The relation that results from the natural join has only one attribute from each pair of equated attributes. The theta-join has attributes for both, and their columns are identical.

Exercise 5.2.9(a)

If all the tuples of R and S are different, then the union has n+m tuples, and this number is the maximum possible.

The minimum number of tuples that can appear in the result occurs if every tuple of one relation also appears in the other. Surely the union has at least as many tuples as the larger of R and that is, max(n,m) tuples. However, it is possible for every tuple of the smaller to appear in the other, so it is possible that there are as few as max(n,m) tuples in the union.

Exercise 5.2.10

In the following we use the name of a relation both as its instance (set of tuples) and as its schema (set of attributes). The context determines uniquely which is meant.

  1. PI_R(R JOIN S) Note, however, that this expression works only for sets; it does not preserve the multipicity of tuples in R. The next two expressions work for bags.

  2. R JOIN DELTA(PI_{R INTERSECT S}(S)) In this expression, each projection of a tuple from S onto the attributes that are also in R appears exactly once in the second argument of the join, so it preserves multiplicity of tuples in R, except for those that do not join with S, which disappear. The DELTA operator removes duplicates, as described in Section 5.4.

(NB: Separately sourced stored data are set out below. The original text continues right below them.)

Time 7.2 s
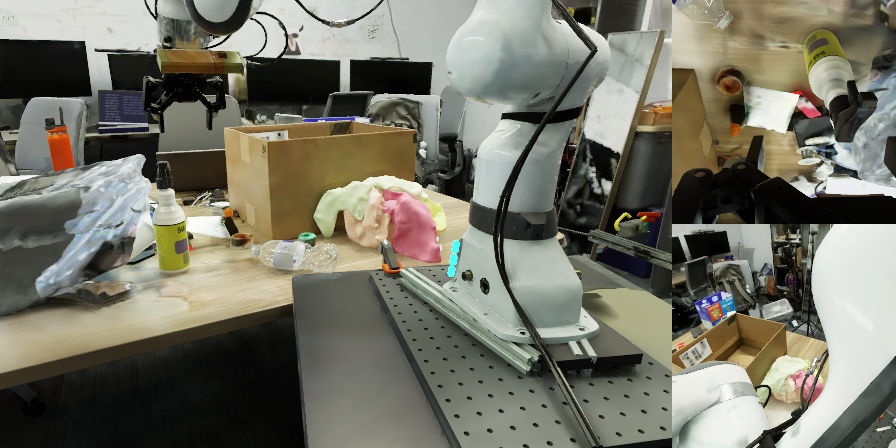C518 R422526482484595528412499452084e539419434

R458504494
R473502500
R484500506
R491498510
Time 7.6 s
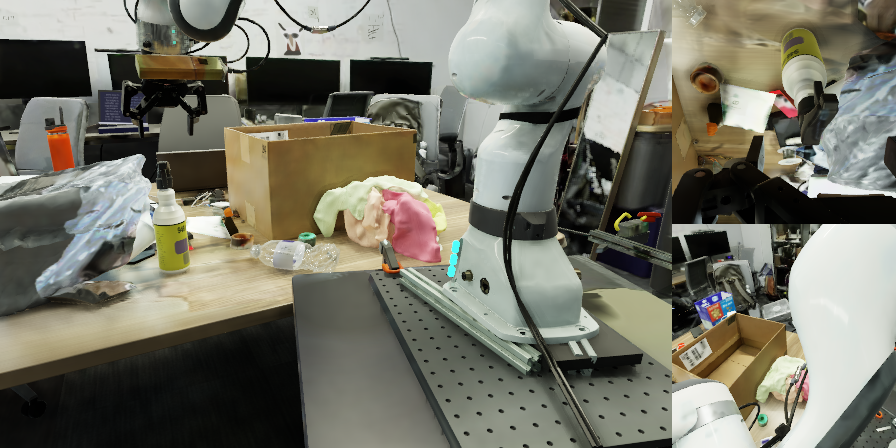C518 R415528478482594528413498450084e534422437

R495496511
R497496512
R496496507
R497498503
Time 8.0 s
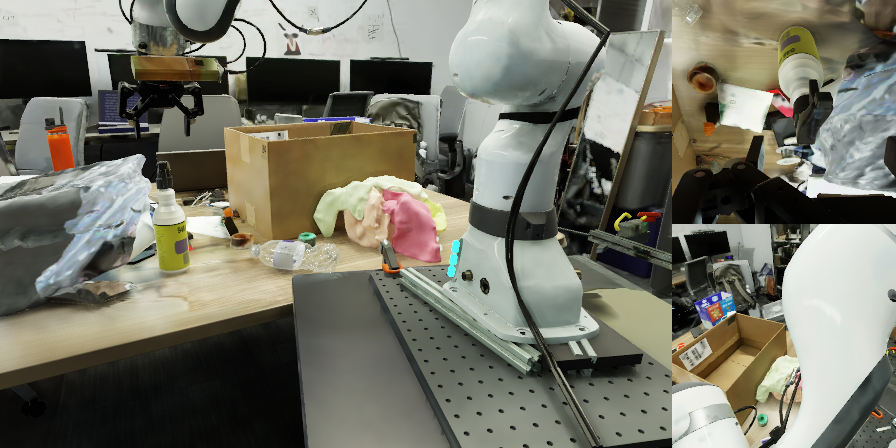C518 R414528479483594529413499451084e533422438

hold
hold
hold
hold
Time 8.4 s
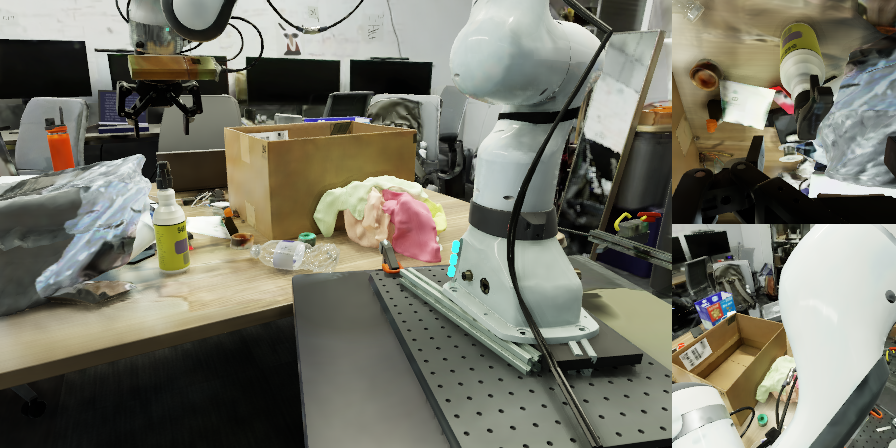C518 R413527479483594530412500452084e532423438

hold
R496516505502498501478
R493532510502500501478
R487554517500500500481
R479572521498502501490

  3. R - [R - PI_R(R JOIN S)] Here, the strategy is to find the dangling tuples of R and remove them.

Return to Top

Solutions for Section 5.3

Exercise 5.3.1

As a bag, the value is {700, 1500, 866, 866, 1000, 1300, 1400, 700, 1200, 750, 1100, 350, 733}. The order is unimportant, of course. The average is 959.

As a set, the value is {700, 1500, 866, 1000, 1300, 1400, 1200, 750, 1100, 350, 733}, and the average is 967. H3>Exercise 5.3.4(a) As sets, an element x is in the left-side expression

(R UNION S) UNION T

if and only if it is in at least one of R, S, and T. Likewise, it is in the right-side expression

R UNION (S UNION T)

under exactly the same conditions. Thus, the two expressions have exactly the same members, and the sets are equal.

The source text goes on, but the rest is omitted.